10.Metabolic characteristics and usage of tacrolimus in patients subject to living-donor partial liver transplantation
Xiaoyin TANG ; Qiang XIA ; Jianjun ZHANG ; Qigen LI ; Ning XU ; Xiaosong CHEN ; Xin WANG ; Longzhi HAN ; Yi LUO ; Tianyu XING
Chinese Journal of Organ Transplantation 2010;31(12):749-752
Objective To compare the metabolic characteristics, dosages and blood concentrations of tacrolimus (Tac) in patients subject to cadaveric liver transplantation (CLT) vs living-donor partial liver transplantation (LDLT) in order to investigate the usage of Tac in patients undergoing LDLT. Methods The clinical data of 85 patients undergoing liver transplantation from April 2007 to September 2009 were analyzed retrospectively. Thirty-four underwent LDLT (group A)and the remaining 51 underwent CLT (group B). Results The time to reach therapeutic window was shorter in group A (3. 4 ± 1.0 days) than in group B (4. 5 ± 2. 0 days, P = 0. 002). The Tac dosage in group A was significantly less than in group B during the first 28 days post-transplantation. However,the Tac dosage approached gradually and tended to be consistent after 28 days. On the postoperative day7, 14, 21 and 28 days, the Tac dosage in group A was 72.74 %, 82.26 %, 83.92 % and 88. 87 % of that in group B respectively.

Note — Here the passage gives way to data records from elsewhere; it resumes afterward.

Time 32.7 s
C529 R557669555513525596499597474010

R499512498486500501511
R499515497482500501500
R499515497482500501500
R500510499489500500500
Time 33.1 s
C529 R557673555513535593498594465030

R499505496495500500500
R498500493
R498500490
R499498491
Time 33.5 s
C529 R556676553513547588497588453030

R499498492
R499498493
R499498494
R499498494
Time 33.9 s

Correlation analysis revealed that graft-recipient body weight ratio (GR/WR) was significantly correlated with the Tac dosage on the day 7 (mg·day-1 · kg-1) (r =0. 728, P<0. 01) and Tac concentration/dosage ratio (ng/ml)/(mg/kg) (r = - 0. 644, P<0. 01 ).Conclusion The early Tac dosages in patients subject to LDLT were correlated significantly with the volume of graft. The early Tac dosages in patients undergoing LDLT were about 70 % of those in patients undergoing cadaveric liver transplantation. Moreover, with the regeneration of the liver, they tended to be consistent after 28 days.